Pendidikan dan Teknologi

Gubsu :bulan Ramadhan Momentum Untuk Mempererat persatuan dan kesatuan

terorisme yang muncul di berbagai tempat belakangan ini berpotensi untuk memecah belah bangsa. Untuk itu, Gubernur Sumatera Utara (Gubsu) Dr Ir HT Erry Nuradi MSi berharap bulan Ramadhan bisa menjadi momentum untuk mempererat persatuan dan kesatuan di tengah masyarakat

Hal itu disampaikan Gubsu Erry Nuradi pada acara Buka Puasa Bersama dengan Forum Koordinasi Pimpinan Daerah (Forkopimda), Bupati/Walikota, Tokoh Masyarakat dan Organisasi Masyarakat Keagamaan, 2 Ramadhan 1439 H/2018 M, di Aula Raja Inal Siregar Kantor Gubernur,

“Akhir-akhir ini, kita melihat bahwa banyak kelompok-kelompok tertentu yang ingin memecah belah persatuan dan kesatuan kita dengan memanfaatkan perbedaan-perbedaan yang ada. Untuk itu, kita harus hati-hati dan bijak menyikapi kejadian-kejadian yang terjadi belakangan ini,” kata Gubsu Erry Nuradi .

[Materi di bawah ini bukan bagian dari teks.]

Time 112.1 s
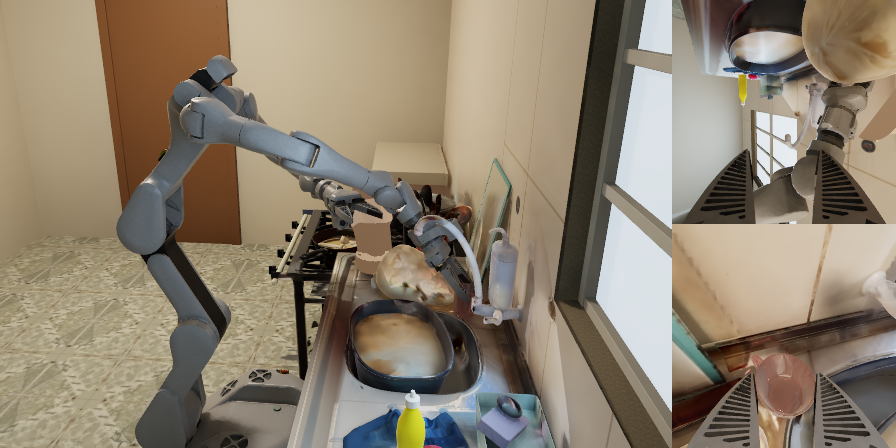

Menurut Erry, bulan Ramadhan adalah momentum yang tepat untuk merawat dan mempererat persatuan dan kesatuan. Di bulan Ramadhan, banyak kegiatan-kegiatan yang bersifat kolektif seperti berbuka puasa bersama, sahur bersama, dan shalat tarawih berjamaah. Kegiatan-kegiatan kolektif ini adalah salah satu bentuk silaturahmi yang bisa dimanfaatkan, khususnya pemerintah, untuk menjalin kedekatan dengan seluruh lapisan masyarakat.

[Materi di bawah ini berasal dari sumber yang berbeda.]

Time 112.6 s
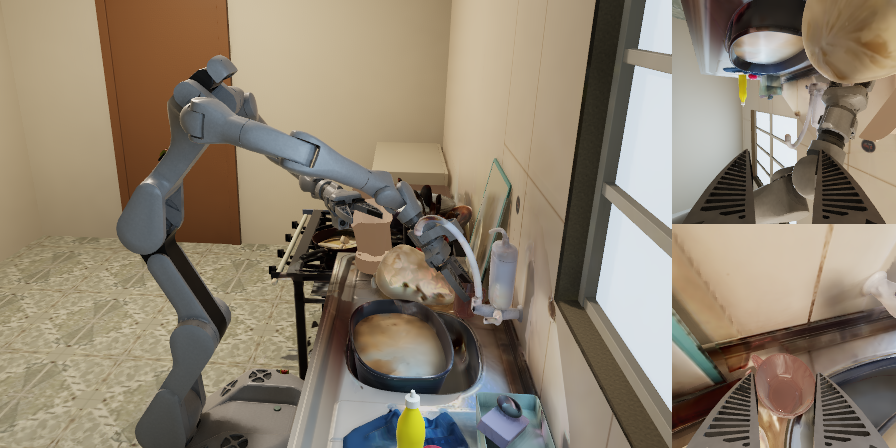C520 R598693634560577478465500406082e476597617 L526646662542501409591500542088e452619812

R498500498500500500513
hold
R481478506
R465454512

“Oleh karenanya, kita patut bersyukur bahwa Indonesia memiliki banyak agenda-agenda silaturahmi dengan berbagai nama, salah satunya adalah kegiatan safari Ramadhan yang selalu dilaksanakan pada setiap bulan puasa. Pemerintah provinsi dan seluruh Forkopimda berganti-ganti mengisi safari Ramadhan dengan kegiatan berbuka puasa bersama, ini menunjukkan bahwa di Sumut, sampai dengan hari ini, silaturahmi dengan seluruh stakeholder dan masyarakat terjaga dengan baik,” ujarnya.

Lebih lanjut, Erry menyampaikan, bulan Ramadhan adalah bulan untuk belajar berempati dan menumbuhkan solidaritas dengan sesama. Puasa juga mengajarkan umat Islam untuk memiliki keshalehan sosial, mengajarkan untuk empati pada penderitaan kaum dhuafa.

“Dengan menahan lapar, kita belajar mengerti kesulitan orang-orang yang sering kelaparan karena kurang mampu. Untuk itu, marilah kita tingkatkan rasa saling peduli sesama dan saling berbagi,” ajaknya.

Sementara itu, Ketua Majelis Ulama Indonesia (MUI) Medan Prof Dr Muhammad Hatta dalam tausiyahnya menyampaikan, puasa adalah salah satu solusi permasalahan degradasi sikap dan karakter bangsa Indonesia.

“Di tengah-tengah keprihatinan kita terhadap degradasi beberapa sikap individu dan kolektif bangsa, puasa ini sebetulnya mampu membangun karakter dan mental yang positif. Orang berpuasa belajar menjadi orang yang jujur, menahan diri, nafsu, amarah, ego, dan mengajarkan sifat empati. Berpuasa itu artinya mengendalikan diri kita dari yang belum baik menuju yang terbaik. Mudah-mudahan manfaat-manfaat berpuasa ini akan kita peroleh di bulan Ramadhan ini,” ujarnya.